È notte, fa molto freddo e sarebbe preferibile muoversi di continuo, per mantenere i muscoli caldi e non cedere alla voglia di mollare tutto e tornare a casa. Ma il nostro obiettivo sono le seppie che si pescano nei mesi invernali con le totanare (egi in giapponese) e di notte. Tutto, in questa tecnica, funziona al rallentatore: l’artificiale guadagna il fondo un centimetro alla volta e appena capiamo che è arrivato alla quota operativa (vedremo tra poco qual è quella giusta), iniziamo il recupero lentissimo; se poi finalmente una seppia attacca la totanara, per evitare che la preda si liberi, bisogna continuare col recupero lento e costante; a questo punto si adagia delicatamente il coppo sulla superficie del mare e si trascina la seppia al suo interno.

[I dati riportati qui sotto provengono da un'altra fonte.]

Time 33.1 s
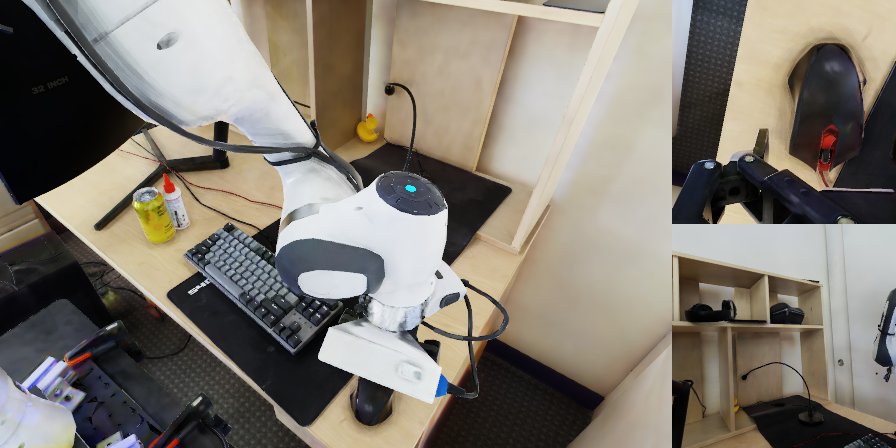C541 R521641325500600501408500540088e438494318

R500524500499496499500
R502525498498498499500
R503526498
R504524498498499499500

Questa pesca è un elogio alla lentezza che premia la maestria e la pazienza. Marea e temperatura dell’acqua sono fattori non secondari, ma su tutti, un elemento è imprescindibile se vogliamo godere di molte catture nell’arco di poche ore: la corrente. Le seppie sembrano attivarsi in presenza di questa, come confermano le esperienze dei pescatori che in questi anni si sono dedicati con costanza allo studio dell’eging in “salsa sarda” e che ormai padroneggiano la tecnica. I miei due cari amici Marco Anedda e Marco Cuccu, dedicando preziose ore notturne rubate al sonno, ormai si muovono con destrezza nell’ambiente eging e ci descrivono una paratura semplice da preparare e come usarla al meglio.

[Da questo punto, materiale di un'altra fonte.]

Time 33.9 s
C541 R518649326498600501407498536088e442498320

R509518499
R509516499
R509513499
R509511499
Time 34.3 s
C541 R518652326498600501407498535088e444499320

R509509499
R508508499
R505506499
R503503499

Paratura per le seppie - L’idea alla base è che l’artificiale si deve muovere in modo naturale, con un assetto orizzontale e con il cestello degli aghi leggermente inclinato verso il basso. Si utilizza una lenza con sezione intorno allo 0,40. Il moschettone si ingabbia con una brillatura (il raddoppio del filo ottenuto rotolando i due capi di questo con al centro il moschettone) creando un bracciolo lungo circa 15, 20 centimetri. Con un nodo semplice si blocca la brillatura. Una estremità del filo si unisce alla lenza madre. All’altro estremo, lungo 30 cm, si fissa la zavorra, costituita da piombini spaccati. Il bracciolo rimane sempre ben separato dalla lenza madre e in posizione perpendicolare a questa. La paratura può essere preparata anche direttamente sul posto in non più di 5 minuti. Il calcolo della zavorra va fatto osservando le condizioni del momento. Con poca corrente si fissano solo i pallini necessari a trascinare lentamente l’esca verso il fondo; in condizioni di forte corrente la zavorra aumenta. La quota ideale è quella a pochi centimetri dal fondo. E questa paratura ci aiuta a trovarla. Infatti, oltre che conferire alla totanara il giusto assetto, questa configurazione ha una seconda utilità: i pallini di piombo, durante la calata, ci avvertono quando l’esca sta per raggiungere il fondo, evitando che l’egi entri in contatto con questo e minimizzando quindi gli incagli. Non ci resta che individuare i punti nei quali ci sembra che la corrente sia maggiore e lasciare che questa trasporti l’esca, recuperando lenza molto lentamente. Se ci troviamo in un’area portuale, possiamo calare in verticale, a pochi centimetri dal molo e, muovendoci sempre con molta lentezza, recuperare la totanara mantenendola il più possibile in assetto orizzontale. L’attacco della seppia non è violento ma si manifesta con una improvvisa trazione sul filo che deve essere recuperato con calma, senza fretta, lo ribadiamo, lentamente.